The wristbands pose a risk to those wearing them. They are intended to protect other soldiers from infection if the wearer suffers a bloody battlefield wound, the prisoners of war said. Reluctance of fellow soldiers or medics to be exposed to the blood, however, could delay first aid.
Another H.I.V.-positive prisoner of war who fought in the Wagner group, Yevgeny, said that he had suffered a gunshot wound a month before his capture by Ukrainian forces, according to a videotaped interrogation by Ukraine’s domestic intelligence agency that was reviewed by The Times. He had received timely medical help despite wearing a red bracelet, he said, but was treated in a hospital where he felt doctors were careless about infecting other patients.
“There were no conditions for the H.I.V. infected,” he said. “We were all treated together, the healthy and the unhealthy.”
And in the chaos of battle the bracelets serve little purpose, said Vadim, 31, who was convicted of robbery and served in Wagner before being captured in a bunker.
After Ukrainian soldiers tossed several hand grenades into the bunker, the Russian soldiers, including two who were H.I.V. positive, hunkered in a corner. Three of 10 soldiers in the bunker were killed and most others wounded, Vadim said. He emerged splattered with blood. “I was always afraid of this disease,” he said in an interview at a Ukrainian detention site. After the exposure, he tested negative.

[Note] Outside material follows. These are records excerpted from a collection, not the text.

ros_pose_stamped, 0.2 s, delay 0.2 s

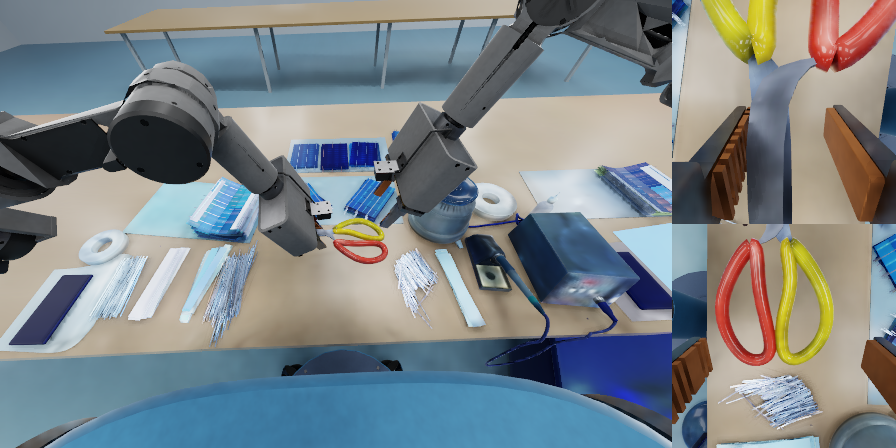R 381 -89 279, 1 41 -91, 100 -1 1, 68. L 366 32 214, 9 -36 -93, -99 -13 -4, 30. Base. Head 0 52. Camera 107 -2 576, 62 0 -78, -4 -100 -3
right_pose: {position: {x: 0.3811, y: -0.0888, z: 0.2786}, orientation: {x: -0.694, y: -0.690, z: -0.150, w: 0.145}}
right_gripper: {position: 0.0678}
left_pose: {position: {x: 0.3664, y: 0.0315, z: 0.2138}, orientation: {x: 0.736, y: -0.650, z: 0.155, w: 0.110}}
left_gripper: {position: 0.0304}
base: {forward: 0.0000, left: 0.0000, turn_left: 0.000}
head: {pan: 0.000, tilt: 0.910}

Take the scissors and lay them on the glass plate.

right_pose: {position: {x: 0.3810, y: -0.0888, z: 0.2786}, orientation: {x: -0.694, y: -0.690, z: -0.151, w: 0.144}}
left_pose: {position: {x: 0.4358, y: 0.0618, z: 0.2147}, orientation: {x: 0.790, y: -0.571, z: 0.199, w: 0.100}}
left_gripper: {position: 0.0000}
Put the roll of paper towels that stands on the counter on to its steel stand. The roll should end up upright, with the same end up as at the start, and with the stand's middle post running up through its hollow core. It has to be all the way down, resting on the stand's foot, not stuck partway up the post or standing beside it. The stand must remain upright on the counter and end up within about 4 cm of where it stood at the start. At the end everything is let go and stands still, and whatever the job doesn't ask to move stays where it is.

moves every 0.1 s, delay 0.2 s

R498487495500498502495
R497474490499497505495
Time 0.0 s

Since the summer, about 50,000 prisoners have signed up to fight in Ukraine, roughly 10 percent of the incarcerated population, according to Russia Behind Bars, a nongovernmental group monitoring Russian prisons.
Ukraine’s military intelligence agency said in a statement last fall that some captured soldiers had H.I.V. and hepatitis C. The domestic intelligence agency has made available videos of interrogations with Wagner prisoners of war describing H.I.V. infection and showing red bracelets. The Ukrainian authorities provide anti-viral medicine to H.I.V.-positive prisoners of war.
H.I.V., hepatitis C and tuberculosis, including drug-resistant strains, are prevalent in Russian prisons and penal colonies. About 10 percent of Russia’s incarcerated population is H.I.V.-positive, said Olga Romanova, the director of Russia Behind Bars. About a third of the total inmate population has at least one of those three infections, she said.
In interviews, H.I.V.-positive prisoners of war said they were asked only to do push-ups before a recruiter to prove their fitness to serve.
Ruslan, 42, had served one year of an 11-year sentence for drug dealing when he joined Wagner in December. The medications he received in a penal colony were not suppressing the virus, he said, and he feared for his life.
Last year, he had been bedridden for weeks with pneumonia. Ruslan said that after joining Wagner he had a mild bout of pneumonia at a training camp in January. A month later, he was sent on a human wave assault in Bakhmut and was captured.
Ruslan said he welcomed Wagner’s policy of accepting H.I.V.-positive inmates. He said he thought he would die in any case from his illness in prison and accepted the frontline for a chance at freedom and treatment.
“If you have a long sentence,” he said, “it gives you a chance to begin life again.”